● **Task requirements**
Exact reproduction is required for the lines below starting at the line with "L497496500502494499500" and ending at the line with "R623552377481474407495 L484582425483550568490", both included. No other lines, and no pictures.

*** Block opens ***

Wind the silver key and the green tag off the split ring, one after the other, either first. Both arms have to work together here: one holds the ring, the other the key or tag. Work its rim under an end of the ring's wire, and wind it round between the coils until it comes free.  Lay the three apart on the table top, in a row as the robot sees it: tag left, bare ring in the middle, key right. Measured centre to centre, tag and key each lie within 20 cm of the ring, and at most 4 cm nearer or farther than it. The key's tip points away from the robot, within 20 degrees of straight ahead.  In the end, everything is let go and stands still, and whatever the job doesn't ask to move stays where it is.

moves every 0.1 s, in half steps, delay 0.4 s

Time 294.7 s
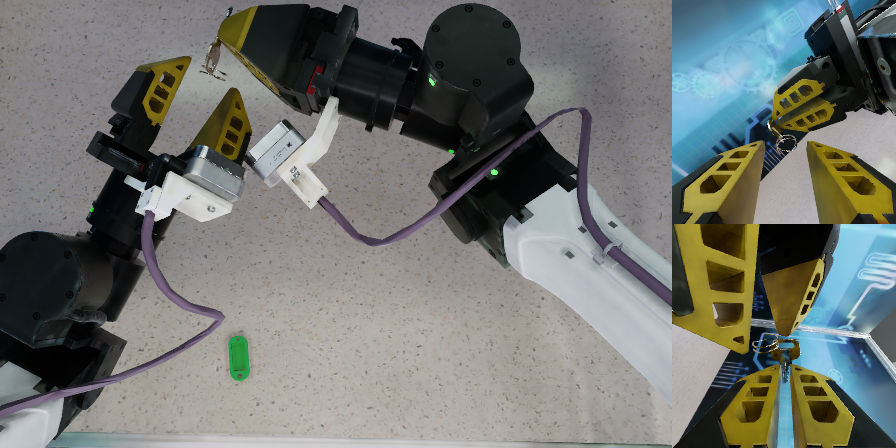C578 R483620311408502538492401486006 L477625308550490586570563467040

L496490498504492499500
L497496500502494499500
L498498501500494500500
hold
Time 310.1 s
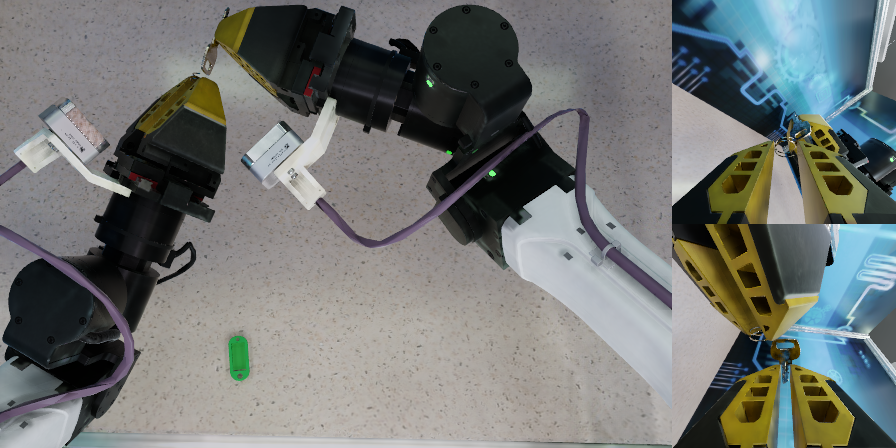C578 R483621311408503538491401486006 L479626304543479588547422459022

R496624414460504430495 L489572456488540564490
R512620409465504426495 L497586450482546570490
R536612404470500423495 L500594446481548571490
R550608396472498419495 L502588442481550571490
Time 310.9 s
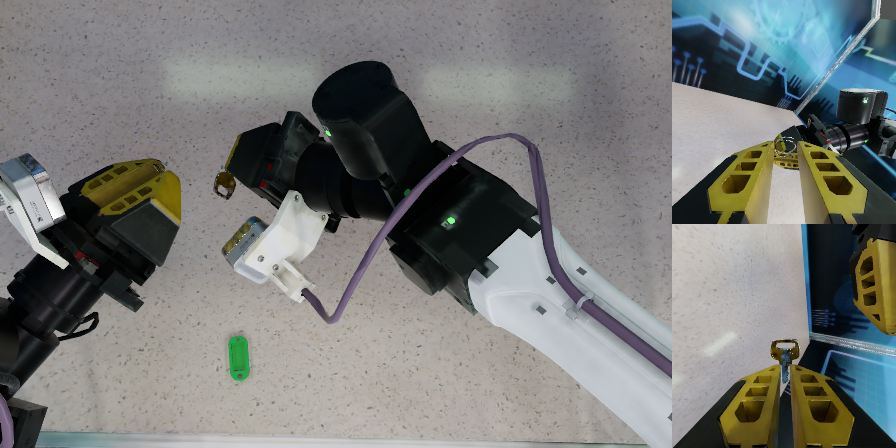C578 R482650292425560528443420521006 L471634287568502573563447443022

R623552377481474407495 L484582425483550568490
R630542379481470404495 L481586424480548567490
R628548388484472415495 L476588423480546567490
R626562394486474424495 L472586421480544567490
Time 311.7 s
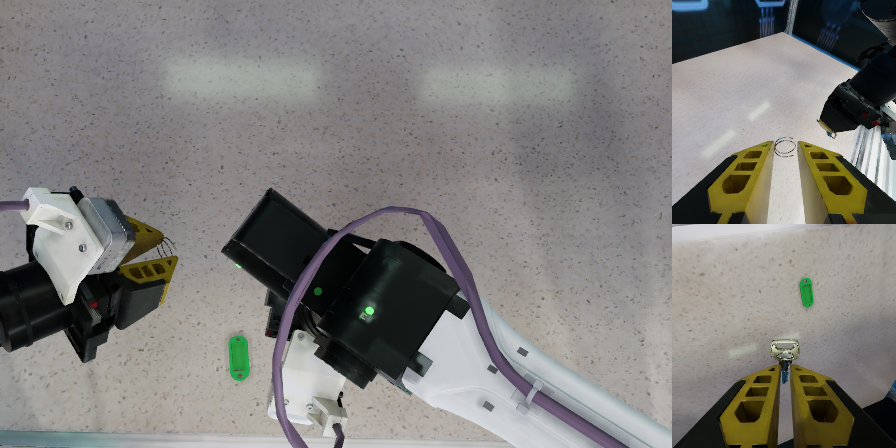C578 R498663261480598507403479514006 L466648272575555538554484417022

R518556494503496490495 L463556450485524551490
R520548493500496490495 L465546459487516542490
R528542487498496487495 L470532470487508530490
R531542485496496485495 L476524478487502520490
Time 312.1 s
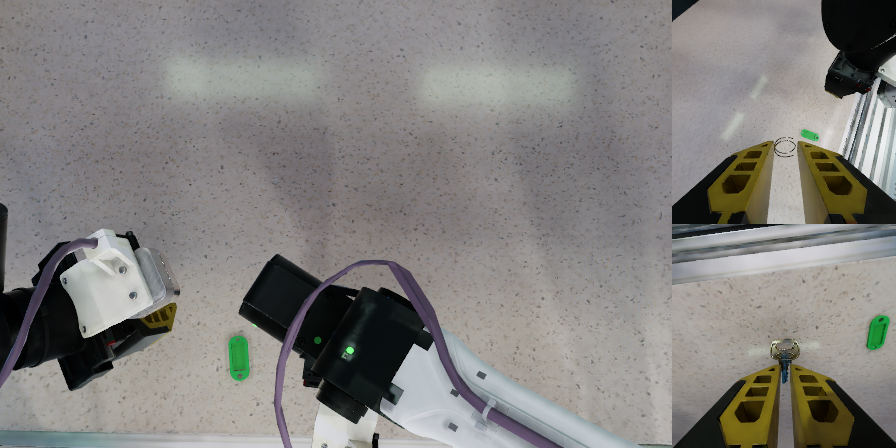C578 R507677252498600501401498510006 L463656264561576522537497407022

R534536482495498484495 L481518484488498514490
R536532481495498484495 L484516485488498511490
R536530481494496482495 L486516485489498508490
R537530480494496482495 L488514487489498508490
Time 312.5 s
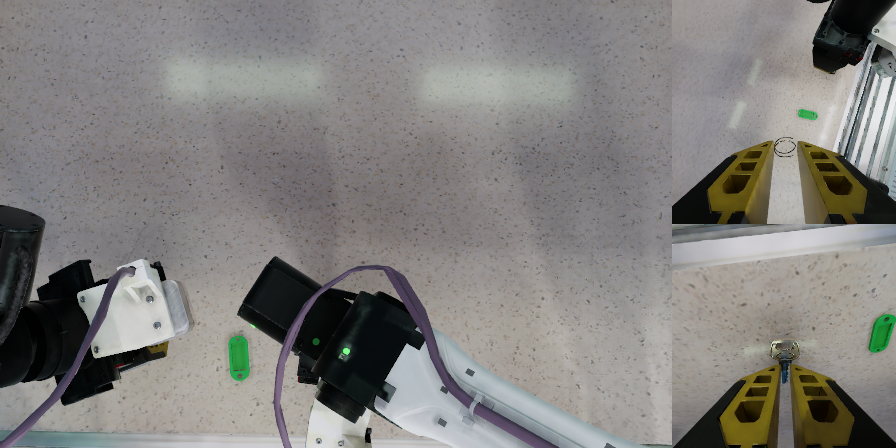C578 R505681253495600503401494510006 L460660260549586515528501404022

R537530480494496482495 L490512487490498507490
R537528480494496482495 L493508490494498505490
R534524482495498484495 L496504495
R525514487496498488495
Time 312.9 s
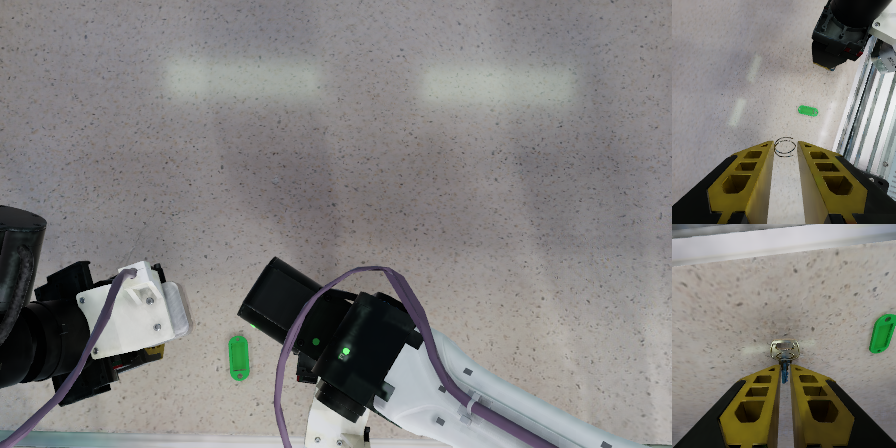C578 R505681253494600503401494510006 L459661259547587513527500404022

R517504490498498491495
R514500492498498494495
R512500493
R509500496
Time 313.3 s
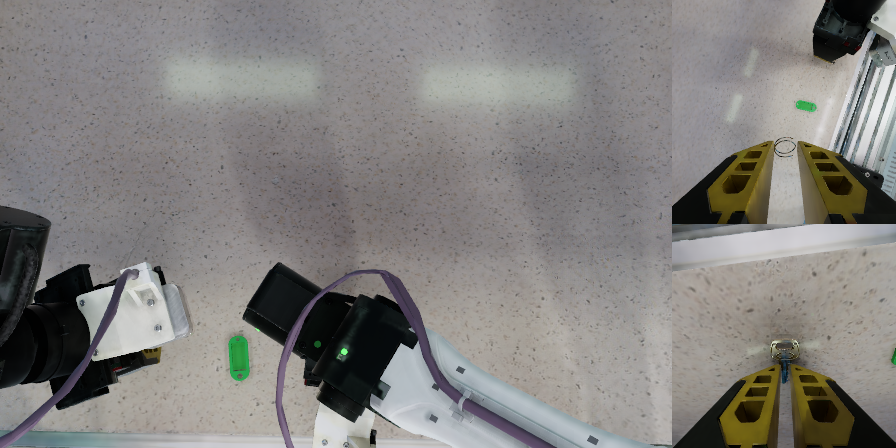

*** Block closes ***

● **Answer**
L497496500502494499500
L498498501500494500500
hold
Time 310.1 s
C578 R483621311408503538491401486006 L479626304543479588547422459022

R496624414460504430495 L489572456488540564490
R512620409465504426495 L497586450482546570490
R536612404470500423495 L500594446481548571490
R550608396472498419495 L502588442481550571490
Time 310.9 s
C578 R482650292425560528443420521006 L471634287568502573563447443022

R623552377481474407495 L484582425483550568490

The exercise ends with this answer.